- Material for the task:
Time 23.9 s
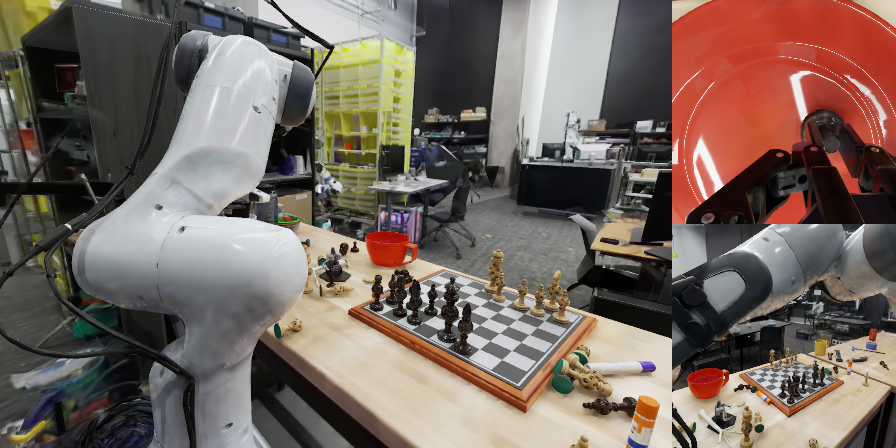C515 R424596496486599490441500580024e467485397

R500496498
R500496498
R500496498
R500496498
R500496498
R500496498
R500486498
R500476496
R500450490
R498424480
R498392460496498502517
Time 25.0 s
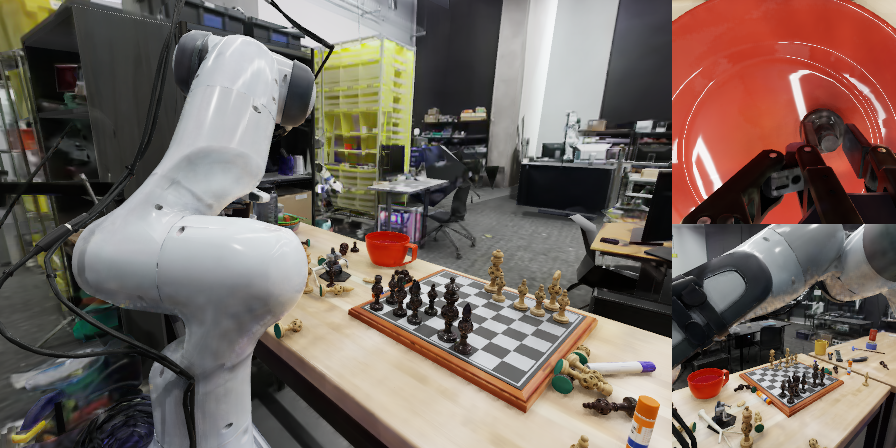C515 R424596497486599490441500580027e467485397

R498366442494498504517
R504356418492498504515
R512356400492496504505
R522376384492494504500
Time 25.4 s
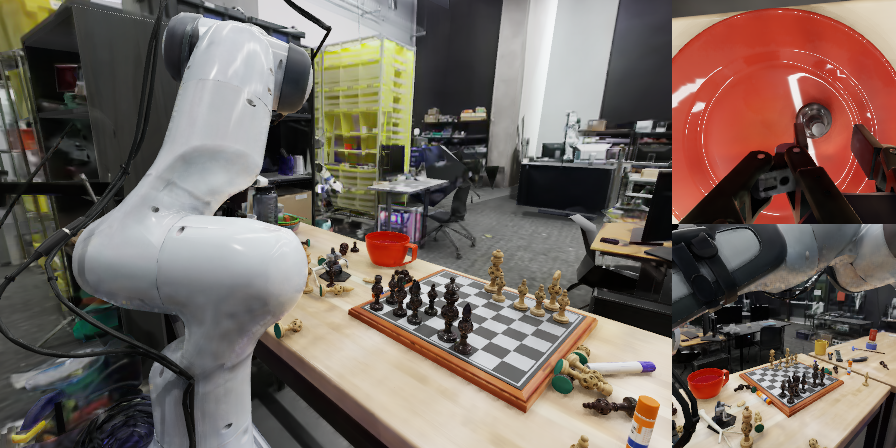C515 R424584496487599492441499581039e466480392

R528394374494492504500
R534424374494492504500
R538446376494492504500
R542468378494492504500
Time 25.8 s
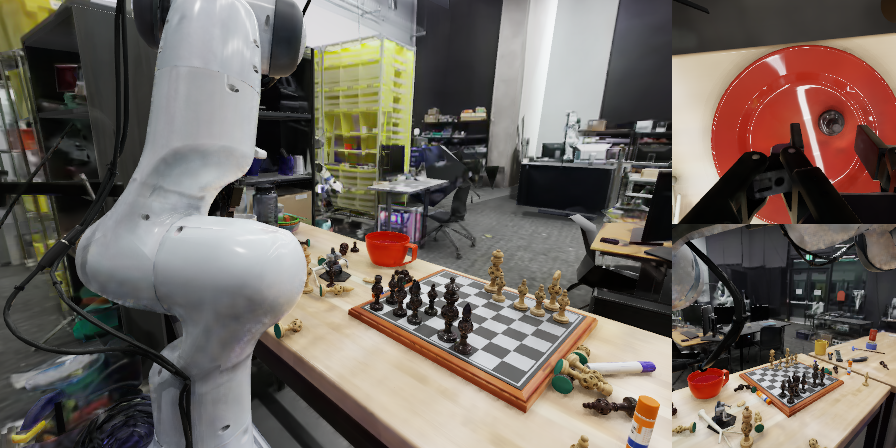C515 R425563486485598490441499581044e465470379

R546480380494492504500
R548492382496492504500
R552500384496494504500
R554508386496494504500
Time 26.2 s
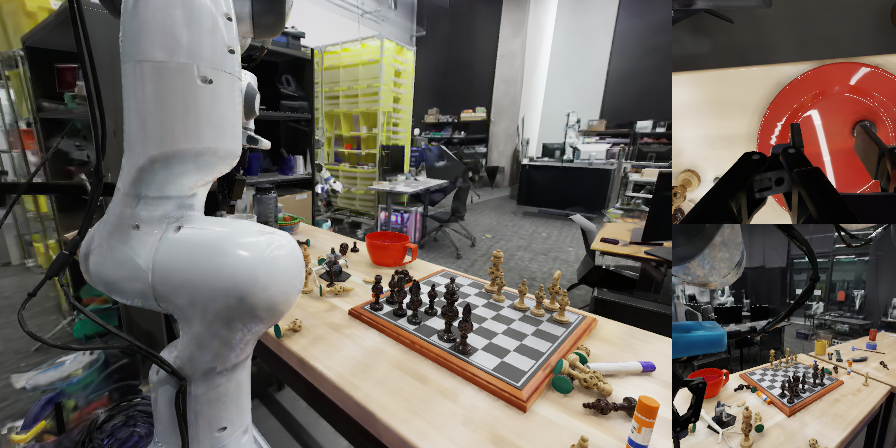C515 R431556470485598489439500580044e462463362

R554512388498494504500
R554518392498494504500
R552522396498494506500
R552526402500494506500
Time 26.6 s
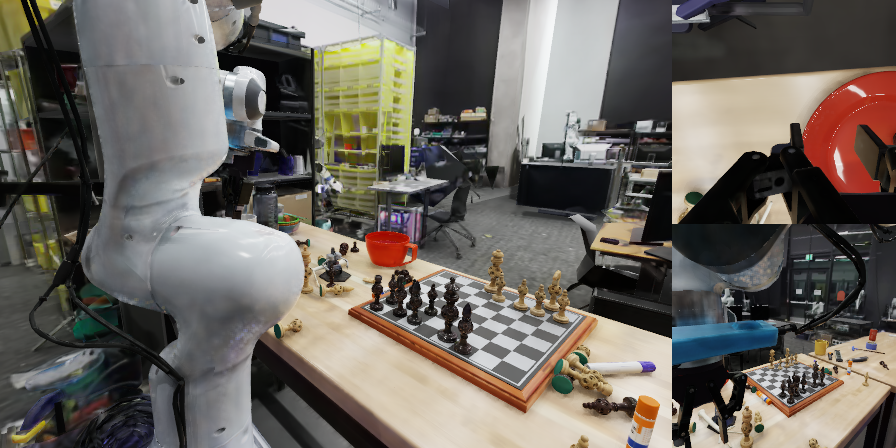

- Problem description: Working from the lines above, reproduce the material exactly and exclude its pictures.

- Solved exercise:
Time 23.9 s
C515 R424596496486599490441500580024e467485397

R500496498
R500496498
R500496498
R500496498
R500496498
R500496498
R500486498
R500476496
R500450490
R498424480
R498392460496498502517
Time 25.0 s
C515 R424596497486599490441500580027e467485397

R498366442494498504517
R504356418492498504515
R512356400492496504505
R522376384492494504500
Time 25.4 s
C515 R424584496487599492441499581039e466480392

R528394374494492504500
R534424374494492504500
R538446376494492504500
R542468378494492504500
Time 25.8 s
C515 R425563486485598490441499581044e465470379

R546480380494492504500
R548492382496492504500
R552500384496494504500
R554508386496494504500
Time 26.2 s
C515 R431556470485598489439500580044e462463362

R554512388498494504500
R554518392498494504500
R552522396498494506500
R552526402500494506500
Time 26.6 s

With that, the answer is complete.